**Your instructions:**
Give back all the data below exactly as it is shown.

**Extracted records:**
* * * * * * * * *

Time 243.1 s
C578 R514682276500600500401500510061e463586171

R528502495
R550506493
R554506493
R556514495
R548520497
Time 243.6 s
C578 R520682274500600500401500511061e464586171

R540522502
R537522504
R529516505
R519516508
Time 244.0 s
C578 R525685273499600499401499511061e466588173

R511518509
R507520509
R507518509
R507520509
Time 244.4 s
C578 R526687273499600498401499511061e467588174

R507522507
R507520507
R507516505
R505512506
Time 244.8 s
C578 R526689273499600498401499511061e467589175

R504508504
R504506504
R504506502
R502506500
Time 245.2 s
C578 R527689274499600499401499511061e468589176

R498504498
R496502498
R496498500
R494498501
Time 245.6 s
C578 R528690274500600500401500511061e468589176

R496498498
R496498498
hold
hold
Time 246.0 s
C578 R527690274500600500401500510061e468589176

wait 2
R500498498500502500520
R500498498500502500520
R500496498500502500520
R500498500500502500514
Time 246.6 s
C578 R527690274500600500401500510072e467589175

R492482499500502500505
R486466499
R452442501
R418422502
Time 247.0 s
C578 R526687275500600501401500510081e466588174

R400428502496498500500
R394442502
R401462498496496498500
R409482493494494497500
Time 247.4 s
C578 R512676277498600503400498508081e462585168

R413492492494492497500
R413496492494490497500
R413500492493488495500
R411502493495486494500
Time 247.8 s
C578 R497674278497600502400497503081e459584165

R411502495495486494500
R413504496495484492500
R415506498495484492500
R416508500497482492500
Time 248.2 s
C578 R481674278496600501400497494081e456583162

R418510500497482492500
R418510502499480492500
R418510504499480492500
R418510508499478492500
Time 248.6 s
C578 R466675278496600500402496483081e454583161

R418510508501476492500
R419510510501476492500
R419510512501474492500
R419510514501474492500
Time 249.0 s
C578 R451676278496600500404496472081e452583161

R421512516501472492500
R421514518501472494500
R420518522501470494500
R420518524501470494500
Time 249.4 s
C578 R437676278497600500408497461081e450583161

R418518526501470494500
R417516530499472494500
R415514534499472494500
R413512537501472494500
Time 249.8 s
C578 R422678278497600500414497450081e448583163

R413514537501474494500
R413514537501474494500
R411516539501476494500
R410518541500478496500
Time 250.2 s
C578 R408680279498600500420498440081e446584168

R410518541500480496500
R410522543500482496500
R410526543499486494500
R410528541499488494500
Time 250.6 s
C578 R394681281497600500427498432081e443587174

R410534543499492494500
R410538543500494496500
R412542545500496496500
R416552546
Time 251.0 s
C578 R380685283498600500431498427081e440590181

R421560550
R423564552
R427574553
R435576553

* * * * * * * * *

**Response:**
Time 243.1 s
C578 R514682276500600500401500510061e463586171

R528502495
R550506493
R554506493
R556514495
R548520497
Time 243.6 s
C578 R520682274500600500401500511061e464586171

R540522502
R537522504
R529516505
R519516508
Time 244.0 s
C578 R525685273499600499401499511061e466588173

R511518509
R507520509
R507518509
R507520509
Time 244.4 s
C578 R526687273499600498401499511061e467588174

R507522507
R507520507
R507516505
R505512506
Time 244.8 s
C578 R526689273499600498401499511061e467589175

R504508504
R504506504
R504506502
R502506500
Time 245.2 s
C578 R527689274499600499401499511061e468589176

R498504498
R496502498
R496498500
R494498501
Time 245.6 s
C578 R528690274500600500401500511061e468589176

R496498498
R496498498
hold
hold
Time 246.0 s
C578 R527690274500600500401500510061e468589176

wait 2
R500498498500502500520
R500498498500502500520
R500496498500502500520
R500498500500502500514
Time 246.6 s
C578 R527690274500600500401500510072e467589175

R492482499500502500505
R486466499
R452442501
R418422502
Time 247.0 s
C578 R526687275500600501401500510081e466588174

R400428502496498500500
R394442502
R401462498496496498500
R409482493494494497500
Time 247.4 s
C578 R512676277498600503400498508081e462585168

R413492492494492497500
R413496492494490497500
R413500492493488495500
R411502493495486494500
Time 247.8 s
C578 R497674278497600502400497503081e459584165

R411502495495486494500
R413504496495484492500
R415506498495484492500
R416508500497482492500
Time 248.2 s
C578 R481674278496600501400497494081e456583162

R418510500497482492500
R418510502499480492500
R418510504499480492500
R418510508499478492500
Time 248.6 s
C578 R466675278496600500402496483081e454583161

R418510508501476492500
R419510510501476492500
R419510512501474492500
R419510514501474492500
Time 249.0 s
C578 R451676278496600500404496472081e452583161

R421512516501472492500
R421514518501472494500
R420518522501470494500
R420518524501470494500
Time 249.4 s
C578 R437676278497600500408497461081e450583161

R418518526501470494500
R417516530499472494500
R415514534499472494500
R413512537501472494500
Time 249.8 s
C578 R422678278497600500414497450081e448583163

R413514537501474494500
R413514537501474494500
R411516539501476494500
R410518541500478496500
Time 250.2 s
C578 R408680279498600500420498440081e446584168

R410518541500480496500
R410522543500482496500
R410526543499486494500
R410528541499488494500
Time 250.6 s
C578 R394681281497600500427498432081e443587174

R410534543499492494500
R410538543500494496500
R412542545500496496500
R416552546
Time 251.0 s
C578 R380685283498600500431498427081e440590181

R421560550
R423564552
R427574553
R435576553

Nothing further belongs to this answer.